Hemicule provides a unified API interface to 20+ language models including OpenAI GPT-4, Anthropic Claude, Google Gemini, and open-source models. Our gateway adds intelligent routing, semantic caching, and full observability without changing your existing code.
https://api.hemicule.com/v1 and use your Hemicule API key.
Get your first API call working in under 5 minutes.
Sign up and copy your API key from the dashboard.
pip install openai
from openai import OpenAI
client = OpenAI(
base_url="https://api.hemicule.com/v1",
api_key="your-api-key"
)
response = client.chat.completions.create(
model="auto", # 'auto' enables intelligent routing
messages=[
{"role": "system", "content": "You are a helpful assistant."},
{"role": "user", "content": "What is an API gateway?"}
]
)
print(response.choices[0].message.content)

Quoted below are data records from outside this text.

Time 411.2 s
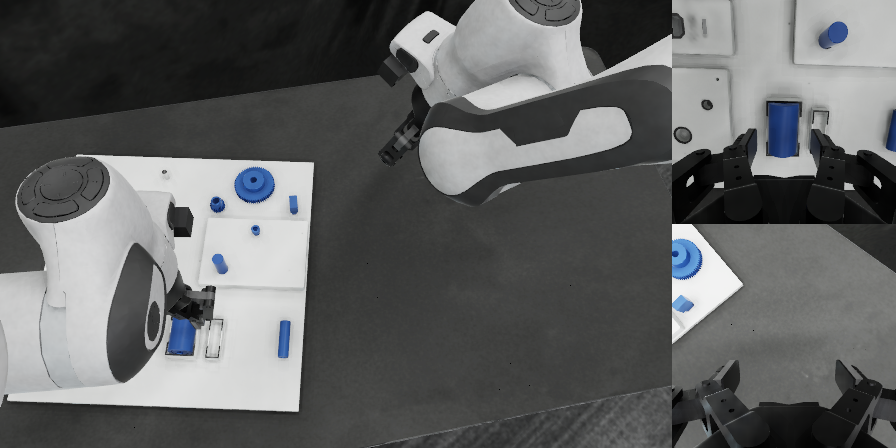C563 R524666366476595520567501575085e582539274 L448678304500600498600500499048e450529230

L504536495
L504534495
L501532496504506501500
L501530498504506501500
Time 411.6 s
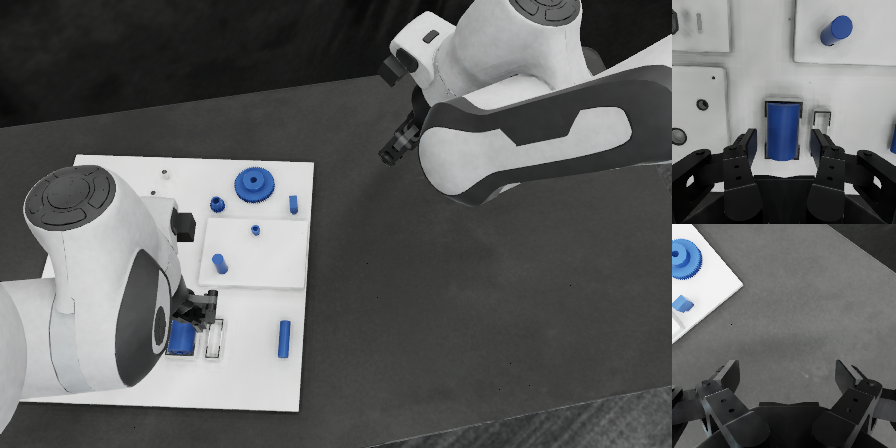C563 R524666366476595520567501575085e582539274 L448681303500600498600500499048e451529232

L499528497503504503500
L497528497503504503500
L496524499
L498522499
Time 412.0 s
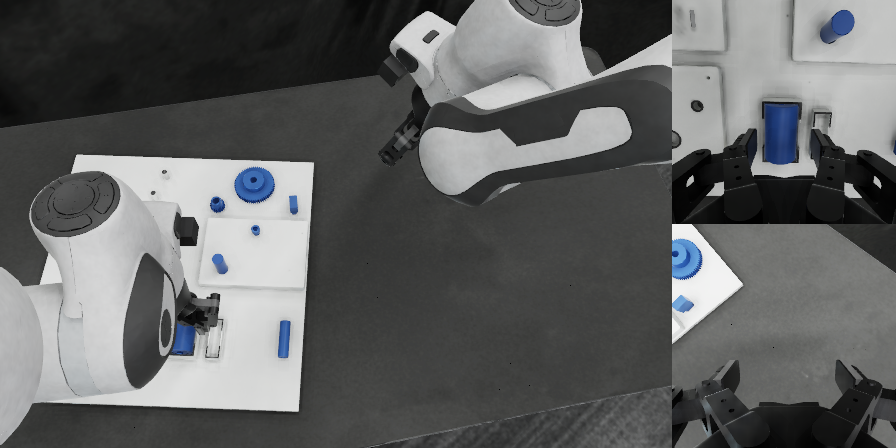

All API requests require authentication using an API key. Include your API key in the Authorization header.
Authorization: Bearer your-api-key-here
The chat completions endpoint generates responses from language models based on a conversation history.
| Parameter | Type | Required | Description |
|---|---|---|---|
| model | string | Yes | Model to use. Use "auto" for intelligent routing, or specify a model like "gpt-4", "claude-3.5", "deepseek". |
| messages | array | Yes | List of messages in the conversation. Each message has "role" and "content". |
| temperature | float | No | Sampling temperature between 0 and 2. Default 1.0. |
| max_tokens | int | No | Maximum tokens to generate. |
| enable_cache | boolean | No | Enable semantic caching. Default true. |
response = client.chat.completions.create(
model="auto",
messages=[
{"role": "system", "content": "You are a technical expert."},
{"role": "user", "content": "Explain semantic caching in simple terms."}
],
temperature=0.7,
max_tokens=500,
enable_cache=True
)
{
"id": "chatcmpl-abc123",
"object": "chat.completion",
"created": 1700000000,
"model": "gpt-4",
"choices": [
{
"index": 0,
"message": {
"role": "assistant",
"content": "Semantic caching is a technique that..."
},
"finish_reason": "stop"
}
],
"usage": {
"prompt_tokens": 25,
"completion_tokens": 120,
"total_tokens": 145,
"cost": 0.0012
},
"cache_hit": false
}
Test the API directly in your browser.
Hemicule automatically routes each request to the optimal model based on query complexity, domain, and performance requirements.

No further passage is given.